151km to go: Asgreen is now a full minute ahead of everyone else. He a three-time time trial champion of Denmark, don’t you know. Here he is talking about his lockdown life: “I’ve seen people taking up various hobbies, like painting, baking bread or learning new languages. We started a big project at home: renovating our garden. So yes, that kept us very busy. There hasn’t been a lack of things to do, let’s put it like that.” Asgreen-fingered, you could say.
12:41
158km to go: Asgreen has stretched his lead past 20 seconds, despite the fact that wet roads are forcing riders to hold back a little on their descent.
12:37
165km to go: Kasper Asgreen has set off on his own. The gap is short, and nobody seems very concerned about it.
12:33
169km to go: And they’re off! There’s some 35km of downhill to start the stage, before they get stuck into the first of the day’s climbs.
12:27
Everybody stops, a few hundred metres from the start, and the riders strip off some of their warmer clothes they’ve had on for the rollout.
12:24
Just 3km from the start of the stage, just enough time to ready Jeremy’s report on yesterday’s stage, won by Sepp Kuss:
12:14
Jeremy Whittle has spoken to Tao Geoghegan Hart, winner of last year’s Giro d’Italia, about his “unlucky but also really lucky” debut Tour experience:
12:10
The rollout has begun, and there is about 15km of it remaining before the actual racing gets under way.
12:10
Hello world!
The rest of the Tour looks like this: three more Pyrenean stages, starting with today’s, of which the last two have mountain-top finishes and at least one hors-categorie climb. Then a long, sprinter-friendly rush from Mourenx to Libourne on Friday, a time trial to wine-growing hotspot Saint-Émilion on Saturday, and the final roll into Paris.
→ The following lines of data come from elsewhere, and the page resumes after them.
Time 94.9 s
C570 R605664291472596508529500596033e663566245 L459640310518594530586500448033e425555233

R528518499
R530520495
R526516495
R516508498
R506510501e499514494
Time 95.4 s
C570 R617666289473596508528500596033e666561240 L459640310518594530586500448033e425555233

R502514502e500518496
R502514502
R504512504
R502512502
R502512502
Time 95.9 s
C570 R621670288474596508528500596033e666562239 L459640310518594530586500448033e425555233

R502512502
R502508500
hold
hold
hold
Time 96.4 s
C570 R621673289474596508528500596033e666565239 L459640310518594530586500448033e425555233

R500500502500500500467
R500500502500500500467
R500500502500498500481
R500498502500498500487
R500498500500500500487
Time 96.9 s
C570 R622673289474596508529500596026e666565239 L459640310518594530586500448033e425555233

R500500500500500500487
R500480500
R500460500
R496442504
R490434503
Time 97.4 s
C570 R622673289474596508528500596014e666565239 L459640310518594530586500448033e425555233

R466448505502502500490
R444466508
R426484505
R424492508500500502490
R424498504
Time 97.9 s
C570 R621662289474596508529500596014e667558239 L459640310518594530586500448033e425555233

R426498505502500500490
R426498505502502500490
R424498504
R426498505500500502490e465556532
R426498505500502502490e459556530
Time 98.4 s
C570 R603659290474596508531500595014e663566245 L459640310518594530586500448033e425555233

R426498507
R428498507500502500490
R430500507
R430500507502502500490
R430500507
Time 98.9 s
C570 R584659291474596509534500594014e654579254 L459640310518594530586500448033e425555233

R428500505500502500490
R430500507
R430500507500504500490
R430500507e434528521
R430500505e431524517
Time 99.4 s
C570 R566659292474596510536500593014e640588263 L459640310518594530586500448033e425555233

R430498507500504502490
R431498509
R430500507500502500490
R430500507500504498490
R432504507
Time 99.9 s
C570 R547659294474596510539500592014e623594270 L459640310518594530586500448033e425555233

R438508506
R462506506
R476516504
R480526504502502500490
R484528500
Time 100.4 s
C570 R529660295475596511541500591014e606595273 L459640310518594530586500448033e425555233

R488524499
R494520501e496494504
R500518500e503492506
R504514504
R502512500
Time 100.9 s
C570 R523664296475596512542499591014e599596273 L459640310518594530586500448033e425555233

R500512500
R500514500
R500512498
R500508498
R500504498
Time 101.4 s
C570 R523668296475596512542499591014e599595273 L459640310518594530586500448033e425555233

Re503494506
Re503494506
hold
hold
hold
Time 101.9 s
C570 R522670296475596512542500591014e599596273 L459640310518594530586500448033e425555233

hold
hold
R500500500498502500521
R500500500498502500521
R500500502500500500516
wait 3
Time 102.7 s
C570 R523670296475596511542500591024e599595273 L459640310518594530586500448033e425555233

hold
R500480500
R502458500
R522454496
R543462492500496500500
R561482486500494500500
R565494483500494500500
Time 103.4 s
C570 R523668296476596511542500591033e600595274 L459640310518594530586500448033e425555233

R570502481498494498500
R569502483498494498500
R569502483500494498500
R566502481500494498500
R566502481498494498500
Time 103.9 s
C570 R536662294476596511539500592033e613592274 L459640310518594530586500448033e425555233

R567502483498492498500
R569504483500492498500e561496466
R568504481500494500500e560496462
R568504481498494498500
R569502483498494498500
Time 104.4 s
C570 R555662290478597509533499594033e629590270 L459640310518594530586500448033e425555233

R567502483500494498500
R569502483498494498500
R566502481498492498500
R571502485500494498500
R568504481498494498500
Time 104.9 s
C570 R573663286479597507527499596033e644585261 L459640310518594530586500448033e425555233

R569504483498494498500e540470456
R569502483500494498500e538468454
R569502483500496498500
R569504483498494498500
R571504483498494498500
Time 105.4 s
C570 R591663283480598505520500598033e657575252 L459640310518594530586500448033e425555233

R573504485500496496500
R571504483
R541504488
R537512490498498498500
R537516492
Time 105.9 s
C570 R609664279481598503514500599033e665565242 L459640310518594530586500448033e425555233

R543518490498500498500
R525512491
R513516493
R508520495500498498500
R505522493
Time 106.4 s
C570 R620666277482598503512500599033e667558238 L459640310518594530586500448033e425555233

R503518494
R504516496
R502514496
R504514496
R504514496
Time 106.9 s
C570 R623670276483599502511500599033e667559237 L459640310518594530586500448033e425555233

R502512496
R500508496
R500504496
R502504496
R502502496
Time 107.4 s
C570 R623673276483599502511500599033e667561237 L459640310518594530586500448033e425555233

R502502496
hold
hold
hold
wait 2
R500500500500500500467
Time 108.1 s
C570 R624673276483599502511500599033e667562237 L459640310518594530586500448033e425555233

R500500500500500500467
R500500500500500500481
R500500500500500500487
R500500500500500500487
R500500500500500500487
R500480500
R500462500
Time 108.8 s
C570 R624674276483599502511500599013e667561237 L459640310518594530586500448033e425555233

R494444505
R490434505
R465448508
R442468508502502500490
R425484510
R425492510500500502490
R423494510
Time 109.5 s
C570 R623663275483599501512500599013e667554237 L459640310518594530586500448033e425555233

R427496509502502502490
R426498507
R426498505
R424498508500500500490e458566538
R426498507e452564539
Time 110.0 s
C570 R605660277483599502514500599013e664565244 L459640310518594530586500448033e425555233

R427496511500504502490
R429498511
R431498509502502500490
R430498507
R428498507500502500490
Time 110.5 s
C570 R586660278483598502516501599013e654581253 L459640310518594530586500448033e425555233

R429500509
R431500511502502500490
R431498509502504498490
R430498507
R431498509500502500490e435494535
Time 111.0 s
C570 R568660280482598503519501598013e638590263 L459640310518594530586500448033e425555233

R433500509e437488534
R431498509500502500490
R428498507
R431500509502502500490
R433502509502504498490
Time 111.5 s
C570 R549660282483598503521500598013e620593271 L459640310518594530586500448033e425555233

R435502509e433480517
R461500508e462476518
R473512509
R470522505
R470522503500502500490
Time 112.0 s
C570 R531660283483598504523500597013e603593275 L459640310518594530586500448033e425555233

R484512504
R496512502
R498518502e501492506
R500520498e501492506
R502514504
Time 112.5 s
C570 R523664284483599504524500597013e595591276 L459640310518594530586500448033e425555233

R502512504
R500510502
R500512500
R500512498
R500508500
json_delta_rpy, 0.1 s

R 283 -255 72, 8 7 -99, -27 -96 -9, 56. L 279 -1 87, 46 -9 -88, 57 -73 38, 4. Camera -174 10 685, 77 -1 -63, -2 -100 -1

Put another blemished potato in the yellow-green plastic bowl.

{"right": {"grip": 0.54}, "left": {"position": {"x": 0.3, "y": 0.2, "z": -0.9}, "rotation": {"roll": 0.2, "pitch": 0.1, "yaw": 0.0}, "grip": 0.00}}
Whether any of this will give anyone the opportunity to overhaul Tadej Pogacar, five minutes clear of his closest challenger at the top of the GC standings, remains to be seen, but the very likely answer is that it doesn’t. However, there’s plenty of potential for fun, starting with today’s stage, plump as it is with breakaway potential. Let’s see what it has to throw at us, shall we?
William Fotheringham’s stage-by-stage guide to this year’s tour had the following to say about this one:
Stage 16, Tuesday 13 July, Pas de la Case – Saint-Gaudens 169km
Five days of climbing in the Pyrenees is almost unprecedented for the Tour, and each is very different: today involves shorter, steep ascents, with the main sort-out likely to come on the Col de la Core before the final shootout on the Portet-d’Aspet. By this point in the race, each day’s breakaway will include many of the same riders, with teams getting increasingly panicked if they haven’t yet won a stage. The overall contenders will want this to be a controlled stage, but these roads are eminently suitable for skirmishing involving the likes of Alaphilippe or Daniel Martin of Ireland.